Vor zehn Jahren bereits hatte der Sammler, Graphiker und Ausstellunggestalter Claus Peter Gross in der Berliner Akademie der Künste seine Sammlung von Spielsachen, Bildern und Dokumenten zu einer Geschichte der Kindheit in einer vielbeachteten Ausstellung vorgestellt: „Puppe, Fibel, Schießgewehr“.

In veränderter, verdichteter Gestalt wurde die inzwischen vom Land Berlin erworbene Sammlung kürzlich im Berliner Martin-Gropius-Bau neu inszeniert.

Dazu hat Gross ein Buch geschrieben, das sich von Katalogen in mancherlei Hinsicht unterscheidet. Zum einen, weil es tatsächlich keine Auflistung der Sammlung ist, zum andern, weil es dem Leser weder mit wissenschaftlichem Pathos noch alternativer Besserwisserei aufwartet. Nicht zuletzt ingeregt durch Ausstellungen wie die Grosssche von 1976 brachte die historische Forschung des Alltags, der Kindheit und der Familie bürgerlicher wie proletarischer Prägung eine Fülle an Büchern.
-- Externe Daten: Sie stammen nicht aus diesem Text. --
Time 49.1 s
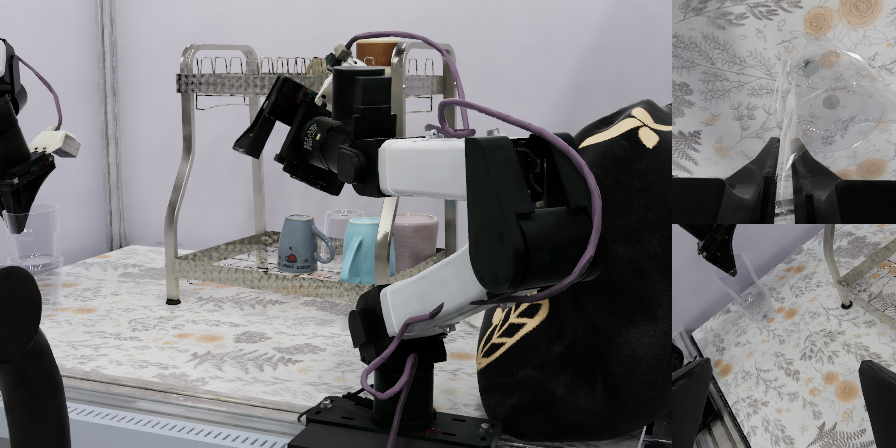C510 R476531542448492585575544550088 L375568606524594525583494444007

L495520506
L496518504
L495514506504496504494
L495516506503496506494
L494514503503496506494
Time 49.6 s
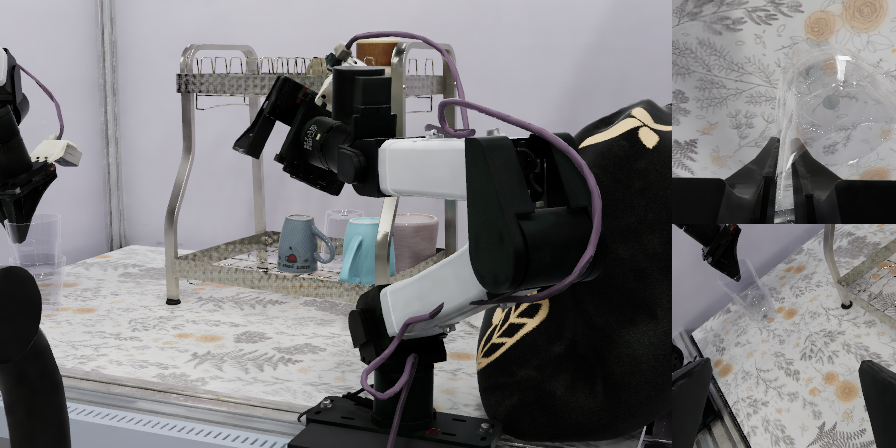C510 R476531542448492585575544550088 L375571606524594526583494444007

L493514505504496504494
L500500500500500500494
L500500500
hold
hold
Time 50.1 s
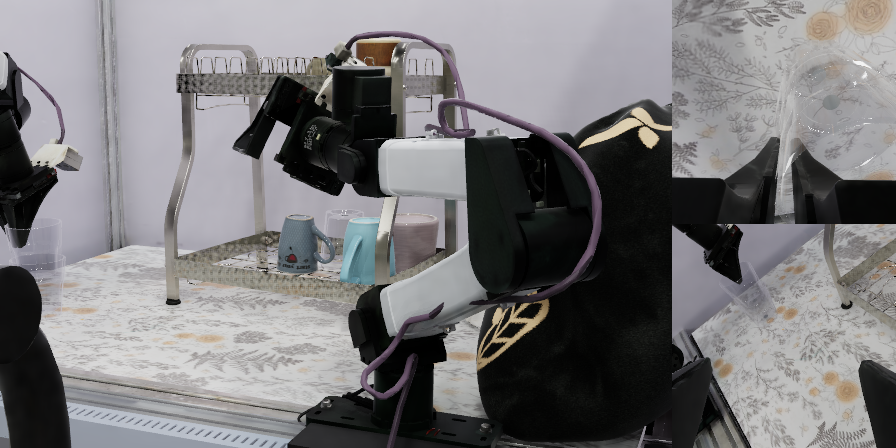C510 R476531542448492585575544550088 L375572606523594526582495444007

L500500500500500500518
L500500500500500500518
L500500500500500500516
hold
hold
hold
Aufwendig illustrierte populäre Sammelbände ebenso wie kaum lesbare akademische Fleißarbeiten, die ihr Thema im Gestrüpp der Fußnoten aus den Augen verlieren. Gross’ Buch lebt von der Summe aus Erfahrung, Gelesenem, Erforschtem und aus der Anschauung der Gegenstände. Daher verfällt es weder der wehmütigen Erinnerung an die das deutsche Kaiserreich als eine durchgängig finstere Epoche jenseits des gesellschaftlichen Fortschritts zu sehen. Ich habe mich gleich nach der Eröffnung der Ausstellung tief in die Lektüre des Buches und der Zeiten verloren, um es erst früh am Morgen aus der Hand zu legen.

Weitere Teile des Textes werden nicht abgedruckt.